Genetically encoded calcium indicator illuminates calcium dynamics in primary cilia

Abstract

Visualization of signal transduction in live primary cilia constitutes a technical challenge owing to the organelle's submicrometer dimensions and close proximity to the cell body.
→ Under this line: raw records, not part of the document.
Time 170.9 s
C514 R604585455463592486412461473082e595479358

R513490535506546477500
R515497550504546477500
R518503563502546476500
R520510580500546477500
Using a genetically encoded calcium indicator targeted to primary cilia, we visualized calcium signaling in cilia of mouse fibroblasts and kidney cells upon chemical or mechanical stimulation with high specificity, high sensitivity and wide dynamic range.

Figure 1

5HT6-G-GECO1.0 targets primary cilia and detects changes in ciliary Ca²⁺. (a) Schematic of 5HT₆-G-GECO1.0. G-GECO1.0 contains M13 (a skeletal muscle light-chain kinase), a circularly permuted GFP (cpGFP), and Calmodulin (CaM). (b) A primary cilium from a NIH-3T3 cell expressing 5HT₆-G-GECO1.0 stained with antibody against acetylated α-tubulin. Bar represents 3 μm. (c) Time-lapse imaging of a NIH-3T3 primary cilium expressing 5HT₆-G-GECO1.0 treated with ionomycin (Iono). AFU stands for arbitrary fluorescence unit. Bar represents 5 μm.

Figure 2

5HT₆-G-GECO1.0 detects ciliary Ca²⁺ influxes in response to ATP. (a,b) Fluorescence microscopy images of NIH-3T3 cell expressed with the indicated sensors showing response to ATP (a) or DMSO (b). Bar represents 5 μm. Time lapse images here were captured at 0.067 Hz. (c) High speed time lapse imaging (0.63Hz) reveals oscillations in cytosolic and ciliary Ca²⁺ levels in response to 10 μM ATP in NIH-3T3 cells expressing indicated sensors. Bar indicates 10 μm. AFU, arbitrary fluorescence unit.

Figure 3

Laminar fluid flow induces dynamic calcium signals in primary cilia (a) Fluorescence intensity of GFP divided by that of mCherry is indicated before and after flow administration. 5HT₆-mCherry-G-GECO1.0 activity is shown in blue (18 primary cilia from 7 independent experiments) and 5HT₆-mCherry-GFP (control) is in black (9 primary cilia from 3 independent experiments). Fluorescence signals have been normalized against baseline fluorescence before flow induction. Region highlighted in light blue indicates time points with flow. Error bars represent SEM. (b) Comparison of relative GFP intensities between 5HT₆-mCherry-G-GECO1.0 and 5HT6-mCherry-GFP before and after one minute flow induction. In each case, the GFP intensity without flow has been normalized to a value of 1. Statistical analysis: 5HT₆-mCherry-GFP −flow vs +flow (P = 0.9545); 5HT₆-mCherry-G-GECO1.0 −flow vs +flow (P = 0.000153); 5HT₆-mCherry-G-GECO1.0 +flow vs 5HT₆-mCherry-GFP +flow (P = 0.000128).